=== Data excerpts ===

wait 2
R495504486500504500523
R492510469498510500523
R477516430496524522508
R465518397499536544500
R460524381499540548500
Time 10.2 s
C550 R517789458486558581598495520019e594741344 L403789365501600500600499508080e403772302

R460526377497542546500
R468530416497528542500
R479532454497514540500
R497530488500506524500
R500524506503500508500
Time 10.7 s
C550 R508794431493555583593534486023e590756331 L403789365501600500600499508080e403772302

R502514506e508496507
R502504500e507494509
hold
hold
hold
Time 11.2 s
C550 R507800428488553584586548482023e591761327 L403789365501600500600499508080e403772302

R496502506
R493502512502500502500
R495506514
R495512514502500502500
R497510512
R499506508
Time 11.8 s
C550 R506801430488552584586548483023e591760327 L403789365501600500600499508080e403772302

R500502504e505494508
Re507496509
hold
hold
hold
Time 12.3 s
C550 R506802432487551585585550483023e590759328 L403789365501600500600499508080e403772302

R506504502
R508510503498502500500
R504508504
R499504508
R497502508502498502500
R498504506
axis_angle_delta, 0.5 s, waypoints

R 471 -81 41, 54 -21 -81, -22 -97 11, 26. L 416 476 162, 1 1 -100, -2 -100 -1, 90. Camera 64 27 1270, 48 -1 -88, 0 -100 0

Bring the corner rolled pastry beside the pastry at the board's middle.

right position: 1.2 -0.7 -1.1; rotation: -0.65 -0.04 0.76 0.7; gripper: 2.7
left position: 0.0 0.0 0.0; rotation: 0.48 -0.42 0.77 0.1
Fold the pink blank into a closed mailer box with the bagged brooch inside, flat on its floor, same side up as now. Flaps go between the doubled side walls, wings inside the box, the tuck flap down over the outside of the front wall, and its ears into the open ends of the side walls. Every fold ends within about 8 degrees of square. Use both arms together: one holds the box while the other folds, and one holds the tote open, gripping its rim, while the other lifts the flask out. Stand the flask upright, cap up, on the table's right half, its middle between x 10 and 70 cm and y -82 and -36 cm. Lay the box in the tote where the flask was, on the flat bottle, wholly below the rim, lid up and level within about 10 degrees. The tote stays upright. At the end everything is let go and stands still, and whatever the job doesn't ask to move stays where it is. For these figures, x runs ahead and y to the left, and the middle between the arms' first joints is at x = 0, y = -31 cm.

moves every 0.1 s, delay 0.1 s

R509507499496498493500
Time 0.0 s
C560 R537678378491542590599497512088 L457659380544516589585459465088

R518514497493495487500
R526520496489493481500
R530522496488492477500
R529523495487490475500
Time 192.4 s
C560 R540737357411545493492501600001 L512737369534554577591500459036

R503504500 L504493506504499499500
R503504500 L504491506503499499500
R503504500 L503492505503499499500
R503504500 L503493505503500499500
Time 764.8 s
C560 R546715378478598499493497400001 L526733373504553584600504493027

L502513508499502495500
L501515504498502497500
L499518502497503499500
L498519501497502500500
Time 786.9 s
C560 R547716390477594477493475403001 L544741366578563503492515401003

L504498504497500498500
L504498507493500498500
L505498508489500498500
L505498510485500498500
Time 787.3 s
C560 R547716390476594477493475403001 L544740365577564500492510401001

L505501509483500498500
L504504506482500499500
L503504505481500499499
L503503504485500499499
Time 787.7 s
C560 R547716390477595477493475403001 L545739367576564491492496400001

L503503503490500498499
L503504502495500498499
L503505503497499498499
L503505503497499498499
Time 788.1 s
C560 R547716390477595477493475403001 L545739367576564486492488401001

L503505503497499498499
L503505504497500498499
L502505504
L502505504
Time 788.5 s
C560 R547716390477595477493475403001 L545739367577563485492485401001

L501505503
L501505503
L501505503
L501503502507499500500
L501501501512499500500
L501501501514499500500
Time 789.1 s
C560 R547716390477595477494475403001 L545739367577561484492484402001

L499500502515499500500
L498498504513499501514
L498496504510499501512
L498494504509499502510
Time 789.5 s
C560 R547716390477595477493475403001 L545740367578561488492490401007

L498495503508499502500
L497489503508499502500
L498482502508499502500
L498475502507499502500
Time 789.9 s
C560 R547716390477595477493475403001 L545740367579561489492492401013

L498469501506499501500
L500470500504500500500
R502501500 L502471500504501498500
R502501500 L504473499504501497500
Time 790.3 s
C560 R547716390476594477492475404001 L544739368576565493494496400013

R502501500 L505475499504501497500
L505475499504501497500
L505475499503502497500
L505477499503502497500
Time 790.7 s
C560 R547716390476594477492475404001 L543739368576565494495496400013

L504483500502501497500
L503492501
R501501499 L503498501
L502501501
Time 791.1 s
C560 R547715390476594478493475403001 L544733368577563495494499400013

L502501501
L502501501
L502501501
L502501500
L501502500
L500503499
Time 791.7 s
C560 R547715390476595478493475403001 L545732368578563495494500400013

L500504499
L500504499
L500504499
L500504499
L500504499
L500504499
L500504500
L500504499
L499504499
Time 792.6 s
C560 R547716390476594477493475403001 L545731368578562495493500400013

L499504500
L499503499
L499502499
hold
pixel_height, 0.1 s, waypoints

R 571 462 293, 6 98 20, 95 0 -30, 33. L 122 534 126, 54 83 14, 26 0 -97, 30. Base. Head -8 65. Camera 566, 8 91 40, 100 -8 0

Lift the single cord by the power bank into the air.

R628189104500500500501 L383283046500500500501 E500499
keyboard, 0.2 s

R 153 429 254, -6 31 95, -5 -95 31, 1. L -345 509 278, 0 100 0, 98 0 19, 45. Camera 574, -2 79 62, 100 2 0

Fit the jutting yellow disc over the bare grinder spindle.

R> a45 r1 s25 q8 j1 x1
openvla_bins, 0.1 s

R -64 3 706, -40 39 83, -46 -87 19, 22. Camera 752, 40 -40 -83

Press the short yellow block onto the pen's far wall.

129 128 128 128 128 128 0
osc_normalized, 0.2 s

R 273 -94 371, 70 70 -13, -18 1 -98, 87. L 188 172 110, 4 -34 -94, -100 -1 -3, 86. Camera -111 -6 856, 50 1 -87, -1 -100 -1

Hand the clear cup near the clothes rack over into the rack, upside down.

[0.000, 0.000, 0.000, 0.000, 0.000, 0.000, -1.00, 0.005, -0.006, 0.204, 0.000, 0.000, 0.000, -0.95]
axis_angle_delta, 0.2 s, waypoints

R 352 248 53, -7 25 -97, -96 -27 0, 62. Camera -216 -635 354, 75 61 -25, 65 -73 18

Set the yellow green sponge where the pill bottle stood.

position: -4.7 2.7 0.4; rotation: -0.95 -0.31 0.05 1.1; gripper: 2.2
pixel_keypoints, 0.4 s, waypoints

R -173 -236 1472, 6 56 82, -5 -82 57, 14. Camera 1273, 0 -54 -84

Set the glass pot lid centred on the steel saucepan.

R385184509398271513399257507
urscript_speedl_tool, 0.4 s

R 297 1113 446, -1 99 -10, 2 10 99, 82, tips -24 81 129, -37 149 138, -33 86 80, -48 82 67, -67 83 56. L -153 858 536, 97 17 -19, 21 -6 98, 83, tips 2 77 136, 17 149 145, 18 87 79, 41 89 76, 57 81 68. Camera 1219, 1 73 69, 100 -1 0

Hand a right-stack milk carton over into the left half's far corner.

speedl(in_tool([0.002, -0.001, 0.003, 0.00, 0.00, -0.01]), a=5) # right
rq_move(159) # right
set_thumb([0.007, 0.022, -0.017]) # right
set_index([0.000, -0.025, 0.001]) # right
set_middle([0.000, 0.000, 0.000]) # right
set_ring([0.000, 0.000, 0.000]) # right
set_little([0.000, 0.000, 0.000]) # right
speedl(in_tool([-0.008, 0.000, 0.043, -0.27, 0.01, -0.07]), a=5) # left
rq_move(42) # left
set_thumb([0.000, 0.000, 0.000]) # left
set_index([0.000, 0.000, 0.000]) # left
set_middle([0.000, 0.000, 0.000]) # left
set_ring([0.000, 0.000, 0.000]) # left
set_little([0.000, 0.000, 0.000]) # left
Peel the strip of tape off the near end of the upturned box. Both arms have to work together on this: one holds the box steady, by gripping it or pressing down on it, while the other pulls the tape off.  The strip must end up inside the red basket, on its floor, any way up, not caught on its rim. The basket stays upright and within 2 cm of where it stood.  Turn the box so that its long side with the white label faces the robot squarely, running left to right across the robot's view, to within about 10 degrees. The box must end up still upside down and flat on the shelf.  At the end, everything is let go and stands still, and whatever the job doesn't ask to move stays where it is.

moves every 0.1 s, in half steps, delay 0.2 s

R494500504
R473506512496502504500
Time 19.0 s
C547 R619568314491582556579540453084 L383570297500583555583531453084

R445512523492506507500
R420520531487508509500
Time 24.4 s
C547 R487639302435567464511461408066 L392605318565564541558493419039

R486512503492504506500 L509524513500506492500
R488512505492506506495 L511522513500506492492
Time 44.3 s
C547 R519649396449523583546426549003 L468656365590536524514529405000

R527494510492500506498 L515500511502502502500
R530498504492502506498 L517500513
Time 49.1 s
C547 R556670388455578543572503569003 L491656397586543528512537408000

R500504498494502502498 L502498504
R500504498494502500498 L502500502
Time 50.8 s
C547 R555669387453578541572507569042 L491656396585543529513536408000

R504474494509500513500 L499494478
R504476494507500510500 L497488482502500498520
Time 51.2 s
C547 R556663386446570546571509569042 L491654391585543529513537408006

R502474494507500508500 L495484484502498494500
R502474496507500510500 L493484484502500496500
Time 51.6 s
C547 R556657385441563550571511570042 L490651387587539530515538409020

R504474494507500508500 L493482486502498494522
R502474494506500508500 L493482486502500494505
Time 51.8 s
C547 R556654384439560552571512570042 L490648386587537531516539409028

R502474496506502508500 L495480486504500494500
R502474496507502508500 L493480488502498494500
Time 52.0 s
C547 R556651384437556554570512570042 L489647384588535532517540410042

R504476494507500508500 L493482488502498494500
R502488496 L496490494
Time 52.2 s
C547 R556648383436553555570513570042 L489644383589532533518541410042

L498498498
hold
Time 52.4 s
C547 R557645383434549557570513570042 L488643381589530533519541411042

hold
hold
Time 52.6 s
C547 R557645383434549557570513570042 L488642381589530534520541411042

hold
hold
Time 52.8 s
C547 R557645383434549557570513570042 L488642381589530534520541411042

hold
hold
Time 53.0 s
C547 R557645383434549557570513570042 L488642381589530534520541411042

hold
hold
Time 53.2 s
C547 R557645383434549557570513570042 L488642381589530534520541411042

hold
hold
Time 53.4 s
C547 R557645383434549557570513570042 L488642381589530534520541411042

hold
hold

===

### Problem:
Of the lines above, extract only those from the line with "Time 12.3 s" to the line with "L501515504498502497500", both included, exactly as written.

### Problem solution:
Time 12.3 s
C550 R506802432487551585585550483023e590759328 L403789365501600500600499508080e403772302

R506504502
R508510503498502500500
R504508504
R499504508
R497502508502498502500
R498504506
axis_angle_delta, 0.5 s, waypoints

R 471 -81 41, 54 -21 -81, -22 -97 11, 26. L 416 476 162, 1 1 -100, -2 -100 -1, 90. Camera 64 27 1270, 48 -1 -88, 0 -100 0

Bring the corner rolled pastry beside the pastry at the board's middle.

right position: 1.2 -0.7 -1.1; rotation: -0.65 -0.04 0.76 0.7; gripper: 2.7
left position: 0.0 0.0 0.0; rotation: 0.48 -0.42 0.77 0.1
Fold the pink blank into a closed mailer box with the bagged brooch inside, flat on its floor, same side up as now. Flaps go between the doubled side walls, wings inside the box, the tuck flap down over the outside of the front wall, and its ears into the open ends of the side walls. Every fold ends within about 8 degrees of square. Use both arms together: one holds the box while the other folds, and one holds the tote open, gripping its rim, while the other lifts the flask out. Stand the flask upright, cap up, on the table's right half, its middle between x 10 and 70 cm and y -82 and -36 cm. Lay the box in the tote where the flask was, on the flat bottle, wholly below the rim, lid up and level within about 10 degrees. The tote stays upright. At the end everything is let go and stands still, and whatever the job doesn't ask to move stays where it is. For these figures, x runs ahead and y to the left, and the middle between the arms' first joints is at x = 0, y = -31 cm.

moves every 0.1 s, delay 0.1 s

R509507499496498493500
Time 0.0 s
C560 R537678378491542590599497512088 L457659380544516589585459465088

R518514497493495487500
R526520496489493481500
R530522496488492477500
R529523495487490475500
Time 192.4 s
C560 R540737357411545493492501600001 L512737369534554577591500459036

R503504500 L504493506504499499500
R503504500 L504491506503499499500
R503504500 L503492505503499499500
R503504500 L503493505503500499500
Time 764.8 s
C560 R546715378478598499493497400001 L526733373504553584600504493027

L502513508499502495500
L501515504498502497500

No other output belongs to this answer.